Para Ana, de 32 años, este lugar seguro se lo proporcionó su entorno compartiendo algo que antes era un tabú. “Cuando tienes un aborto decenas de mujeres te cuentan que han vivido lo mismo. Lo hacen como si compartiesen un secreto contigo, pero un secreto que nadie más sabe, con la intención de ayudarte, de hacerte ver que no estás sola”, relata. “Tienes una sensación de pertenencia inmensa. A mí me ayudó muchísimo saber que otras mujeres, amigas y familiares, habían vivido un aborto y sobre todo que lo habían superado. Pero tenía claro que yo no quería sufrir esto en silencio como si fuese una penitencia”.
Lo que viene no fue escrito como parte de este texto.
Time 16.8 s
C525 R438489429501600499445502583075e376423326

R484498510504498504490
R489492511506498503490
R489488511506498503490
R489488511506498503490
Tras cuatro meses y medio de embarazo, Ana notó un sangrado y un dolor muy agudo. En urgencias se dieron cuenta de que algo iba mal y al día siguiente volvió a casa sin el hijo que estaba esperando. “Teníamos preparado todo y como ya había pasado el primer trimestre, todos lo sabían. Nos habían regalado ropa, juguetes, una cuna y un cambiador… Y al llegar y ver esa habitación llena de ilusión te entran ganas de morir”, explica. “No exagero. Te planteas morirte porque es todo dolor”.
Varios años más tarde, Ana y su pareja decidieron volver a intentar tener un hijo. “Cuando me quedé embarazada otra vez pasé una depresión durante el embarazo. Iba de la cama al sofá porque me daba pánico hacer algún esfuerzo y perder al niño. El miedo, la culpabilidad por sentir que estaba remplazando a mi bebé fallecido, y el dejar de hacer cosas me acabaron metiendo en un pozo de tristeza”.
Tras nacer su hijo, esa angustia desapareció. “Me arrepiento de no haber pedido ayuda porque el embarazo es algo que no se debe vivir como yo lo hice. Por eso le pido a todas las madres que han tenido un aborto y se han vuelto a quedar embarazadas que no lo sufran solas y que vayan a un profesional”, reivindica.